Meteorology By Aristotle

Let A be a hemisphere resting on the circle of the horizon, let its
centre be K and let H be another point appearing on the horizon. Then,
if the lines that fall in a cone from K have HK as their axis, and,
K and M being joined, the lines KM are reflected from the hemisphere
to H over the greater angle, the lines from K will fall on the circumference
of a circle. If the reflection takes place when the luminous body
is rising or setting the segment of the circle above the earth which
is cut off by the horizon will be a semi-circle; if the luminous body
is above the horizon it will always be less than a semicircle, and
it will be smallest when the luminous body culminates. First let the
luminous body be appearing on the horizon at the point H, and let
KM be reflected to H, and let the plane in which A is, determined
by the triangle HKM, be produced. Then the section of the sphere will
be a great circle. Let it be A (for it makes no difference which of
the planes passing through the line HK and determined by the triangle
KMH is produced). Now the lines drawn from H and K to a point on the
semicircle A are in a certain ratio to one another, and no lines drawn
from the same points to another point on that semicircle can have
the same ratio. For since both the points H and K and the line KH
are given, the line MH will be given too; consequently the ratio of
the line MH to the line MK will be given too.

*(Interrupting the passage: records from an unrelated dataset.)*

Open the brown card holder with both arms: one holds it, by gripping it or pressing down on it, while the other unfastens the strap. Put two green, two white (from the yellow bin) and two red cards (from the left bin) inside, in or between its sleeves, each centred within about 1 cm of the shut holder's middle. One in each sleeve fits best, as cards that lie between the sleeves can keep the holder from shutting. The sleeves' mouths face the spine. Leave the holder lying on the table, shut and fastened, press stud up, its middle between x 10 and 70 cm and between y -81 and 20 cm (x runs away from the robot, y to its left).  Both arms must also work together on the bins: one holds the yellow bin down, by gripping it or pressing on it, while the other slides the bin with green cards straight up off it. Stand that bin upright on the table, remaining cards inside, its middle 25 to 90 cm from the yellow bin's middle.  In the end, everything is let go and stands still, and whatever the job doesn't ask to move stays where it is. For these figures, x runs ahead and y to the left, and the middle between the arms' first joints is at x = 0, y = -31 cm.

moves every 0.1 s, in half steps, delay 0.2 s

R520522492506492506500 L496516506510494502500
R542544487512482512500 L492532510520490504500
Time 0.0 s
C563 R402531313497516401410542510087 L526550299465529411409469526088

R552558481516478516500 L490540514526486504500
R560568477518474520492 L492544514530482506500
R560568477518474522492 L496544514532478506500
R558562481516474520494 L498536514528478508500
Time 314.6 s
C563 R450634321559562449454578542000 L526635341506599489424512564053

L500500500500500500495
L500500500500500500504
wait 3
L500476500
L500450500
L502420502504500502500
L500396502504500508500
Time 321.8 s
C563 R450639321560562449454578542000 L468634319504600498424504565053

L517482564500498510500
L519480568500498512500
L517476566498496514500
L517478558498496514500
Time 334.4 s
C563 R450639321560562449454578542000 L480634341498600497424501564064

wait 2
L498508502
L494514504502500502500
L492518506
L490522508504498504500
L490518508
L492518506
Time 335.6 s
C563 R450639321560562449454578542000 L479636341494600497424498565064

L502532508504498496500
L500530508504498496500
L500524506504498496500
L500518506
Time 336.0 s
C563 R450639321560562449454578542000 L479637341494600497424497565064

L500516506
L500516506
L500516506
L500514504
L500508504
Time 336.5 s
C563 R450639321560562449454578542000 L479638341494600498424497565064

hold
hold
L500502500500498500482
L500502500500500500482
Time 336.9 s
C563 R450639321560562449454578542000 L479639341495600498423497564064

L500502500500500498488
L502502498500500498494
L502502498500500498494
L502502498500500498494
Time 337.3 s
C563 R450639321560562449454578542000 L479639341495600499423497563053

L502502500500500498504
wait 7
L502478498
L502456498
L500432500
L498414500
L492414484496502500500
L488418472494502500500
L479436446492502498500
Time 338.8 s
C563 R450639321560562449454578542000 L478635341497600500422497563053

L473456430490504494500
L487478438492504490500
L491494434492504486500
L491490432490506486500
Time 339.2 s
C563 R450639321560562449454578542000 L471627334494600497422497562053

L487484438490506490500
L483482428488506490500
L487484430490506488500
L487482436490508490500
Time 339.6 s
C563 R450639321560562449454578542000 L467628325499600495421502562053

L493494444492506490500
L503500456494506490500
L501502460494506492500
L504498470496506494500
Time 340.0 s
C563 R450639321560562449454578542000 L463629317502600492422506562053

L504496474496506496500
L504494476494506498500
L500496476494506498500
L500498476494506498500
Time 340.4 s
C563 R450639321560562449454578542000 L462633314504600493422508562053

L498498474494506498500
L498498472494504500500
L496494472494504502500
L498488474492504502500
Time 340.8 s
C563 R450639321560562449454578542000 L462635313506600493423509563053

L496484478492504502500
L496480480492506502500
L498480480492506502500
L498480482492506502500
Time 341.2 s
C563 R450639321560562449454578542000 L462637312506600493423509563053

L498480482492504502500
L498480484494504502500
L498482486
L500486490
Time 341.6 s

So M will touch a given
circumference. Let this be NM. Then the intersection of the circumferences
is given, and the same ratio cannot hold between lines in the same
plane drawn from the same points to any other circumference but MN.

Draw a line DB outside of the figure and divide it so that D:B=MH:MK.
But MH is greater than MK since the reflection of the cone is over
the greater angle (for it subtends the greater angle of the triangle
KMH). Therefore D is greater than B. Then add to B a line Z such that
B+Z:D=D:B. Then make another line having the same ratio to B as KH
has to Z, and join MI.